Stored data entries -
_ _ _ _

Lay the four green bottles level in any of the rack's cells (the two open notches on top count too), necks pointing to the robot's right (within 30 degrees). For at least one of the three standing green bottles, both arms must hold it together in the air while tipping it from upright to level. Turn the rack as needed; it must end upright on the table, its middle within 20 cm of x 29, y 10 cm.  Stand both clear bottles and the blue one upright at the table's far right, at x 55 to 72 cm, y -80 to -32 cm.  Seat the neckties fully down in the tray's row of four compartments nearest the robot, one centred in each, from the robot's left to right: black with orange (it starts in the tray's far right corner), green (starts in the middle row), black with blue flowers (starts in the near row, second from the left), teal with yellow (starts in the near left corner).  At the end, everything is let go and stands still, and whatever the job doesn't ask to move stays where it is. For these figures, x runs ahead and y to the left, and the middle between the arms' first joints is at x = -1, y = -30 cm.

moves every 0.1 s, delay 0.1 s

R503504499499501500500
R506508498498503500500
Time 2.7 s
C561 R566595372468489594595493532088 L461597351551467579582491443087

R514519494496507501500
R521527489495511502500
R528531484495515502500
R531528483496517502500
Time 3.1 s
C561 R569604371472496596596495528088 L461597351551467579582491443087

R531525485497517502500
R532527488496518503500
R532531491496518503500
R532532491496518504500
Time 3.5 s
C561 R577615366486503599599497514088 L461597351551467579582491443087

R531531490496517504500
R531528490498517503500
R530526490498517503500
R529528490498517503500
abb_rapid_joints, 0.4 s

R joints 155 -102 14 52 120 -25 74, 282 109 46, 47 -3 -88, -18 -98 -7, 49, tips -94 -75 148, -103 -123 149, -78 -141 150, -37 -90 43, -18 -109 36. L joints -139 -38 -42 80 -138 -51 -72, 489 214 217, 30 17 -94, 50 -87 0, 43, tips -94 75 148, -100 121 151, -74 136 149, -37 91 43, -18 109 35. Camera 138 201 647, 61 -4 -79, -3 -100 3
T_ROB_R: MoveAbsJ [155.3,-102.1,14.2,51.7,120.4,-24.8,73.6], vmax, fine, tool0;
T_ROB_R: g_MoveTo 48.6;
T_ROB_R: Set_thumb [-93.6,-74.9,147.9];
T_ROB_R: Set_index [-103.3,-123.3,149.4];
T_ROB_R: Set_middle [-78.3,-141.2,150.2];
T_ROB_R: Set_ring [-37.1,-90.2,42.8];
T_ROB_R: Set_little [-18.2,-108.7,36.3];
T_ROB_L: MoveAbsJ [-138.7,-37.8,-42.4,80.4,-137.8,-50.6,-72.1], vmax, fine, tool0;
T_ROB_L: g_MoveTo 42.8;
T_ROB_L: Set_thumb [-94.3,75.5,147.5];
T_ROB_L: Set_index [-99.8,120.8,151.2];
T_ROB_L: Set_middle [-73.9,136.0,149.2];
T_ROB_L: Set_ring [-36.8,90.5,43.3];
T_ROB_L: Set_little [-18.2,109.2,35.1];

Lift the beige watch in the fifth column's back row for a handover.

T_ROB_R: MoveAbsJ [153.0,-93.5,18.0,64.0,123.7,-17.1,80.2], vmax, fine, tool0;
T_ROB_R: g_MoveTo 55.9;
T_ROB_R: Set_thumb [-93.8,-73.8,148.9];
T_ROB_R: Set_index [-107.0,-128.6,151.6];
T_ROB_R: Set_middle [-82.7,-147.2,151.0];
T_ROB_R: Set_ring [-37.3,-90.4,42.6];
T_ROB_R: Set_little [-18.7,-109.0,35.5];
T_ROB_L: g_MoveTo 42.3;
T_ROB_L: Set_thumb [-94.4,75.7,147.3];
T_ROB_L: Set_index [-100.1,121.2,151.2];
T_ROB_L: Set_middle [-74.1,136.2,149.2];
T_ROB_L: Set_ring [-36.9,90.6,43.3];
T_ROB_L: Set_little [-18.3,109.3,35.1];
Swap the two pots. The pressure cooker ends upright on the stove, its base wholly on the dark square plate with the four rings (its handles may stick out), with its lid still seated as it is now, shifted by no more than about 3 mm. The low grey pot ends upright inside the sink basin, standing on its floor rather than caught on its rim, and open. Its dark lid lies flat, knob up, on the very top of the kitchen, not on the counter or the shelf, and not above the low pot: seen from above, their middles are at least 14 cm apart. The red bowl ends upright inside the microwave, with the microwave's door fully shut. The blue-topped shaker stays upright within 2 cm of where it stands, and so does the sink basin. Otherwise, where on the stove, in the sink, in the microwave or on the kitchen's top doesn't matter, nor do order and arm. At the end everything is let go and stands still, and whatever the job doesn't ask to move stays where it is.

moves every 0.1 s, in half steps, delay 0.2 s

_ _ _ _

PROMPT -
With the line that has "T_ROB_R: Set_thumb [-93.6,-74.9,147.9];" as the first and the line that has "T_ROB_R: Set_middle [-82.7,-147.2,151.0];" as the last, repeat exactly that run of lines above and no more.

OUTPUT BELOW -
T_ROB_R: Set_thumb [-93.6,-74.9,147.9];
T_ROB_R: Set_index [-103.3,-123.3,149.4];
T_ROB_R: Set_middle [-78.3,-141.2,150.2];
T_ROB_R: Set_ring [-37.1,-90.2,42.8];
T_ROB_R: Set_little [-18.2,-108.7,36.3];
T_ROB_L: MoveAbsJ [-138.7,-37.8,-42.4,80.4,-137.8,-50.6,-72.1], vmax, fine, tool0;
T_ROB_L: g_MoveTo 42.8;
T_ROB_L: Set_thumb [-94.3,75.5,147.5];
T_ROB_L: Set_index [-99.8,120.8,151.2];
T_ROB_L: Set_middle [-73.9,136.0,149.2];
T_ROB_L: Set_ring [-36.8,90.5,43.3];
T_ROB_L: Set_little [-18.2,109.2,35.1];

Lift the beige watch in the fifth column's back row for a handover.

T_ROB_R: MoveAbsJ [153.0,-93.5,18.0,64.0,123.7,-17.1,80.2], vmax, fine, tool0;
T_ROB_R: g_MoveTo 55.9;
T_ROB_R: Set_thumb [-93.8,-73.8,148.9];
T_ROB_R: Set_index [-107.0,-128.6,151.6];
T_ROB_R: Set_middle [-82.7,-147.2,151.0];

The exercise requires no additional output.